Sensorial Superpowers

Young children are in a powerful process of creating an understanding of their world and where they fit in. To do this, they rely upon their senses as an interface to the world. Everything that comes into young children’s minds comes through their senses.

During the first few years of life, children are absorbing sensory input without any discrimination. Then around age two-and-a-half to age three, children begin to bring images from their subconscious into their consciousness. They begin to work with these images and in the process embark on an important journey of building their intelligence.

The Sensorial Materials

To support this development, Montessori programs offer carefully designed sensorial materials.

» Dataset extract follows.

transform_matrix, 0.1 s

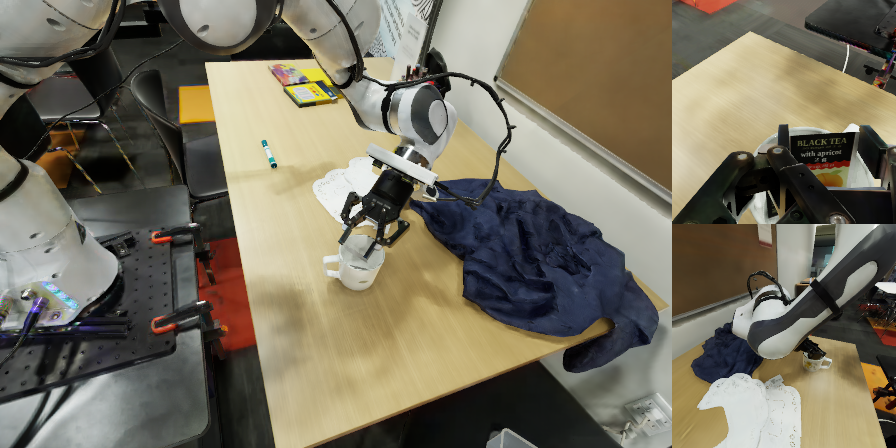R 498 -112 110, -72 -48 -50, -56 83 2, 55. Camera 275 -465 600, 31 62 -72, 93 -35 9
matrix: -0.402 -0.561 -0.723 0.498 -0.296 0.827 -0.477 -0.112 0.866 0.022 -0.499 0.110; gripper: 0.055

that follow a formal, systematic approach. The materials isolate each sensorial quality and offer children what Dr. Maria Montessori called the “keys to the world.” In addition, the sensorial materials support children’s classification of impressions and lead to clear levels of conscious discrimination. If children have these experiences in the formative period of brain development, they establish a foundation for a lifetime of order and precision, as well as logical, reasoned thinking.

How do sensorial materials accomplish all of this? Well, they have some really significant purposes!

Sensorial materials support children’s classification and categorization of sensorial impressions.

For young children, the first three years are like collecting impressions and throwing them into a closet. The images or concepts are a bit of a hodge-podge jumble, thus to go in and access what is needed from this unorganized collection can be a challenge. Because this warehouse of impressions doesn’t have order or classification, children need to develop mental organization so their collection of impressions becomes useful.

The sensorial materials help children to classify and categorize all of the impressions they have absorbed and unconsciously stored since birth. When children interact with the sensorial materials, images come out of their unconscious memory and come into working memory. As children use the materials, these impressions become part of their conscious memory. When children become accurate in distinguishing sensorial differences, we give language for the images, which then helps the concepts become fixed in children’s minds.

Children aren’t born with organized brains that have predetermined categories, so this neural organization has to be built up through experience.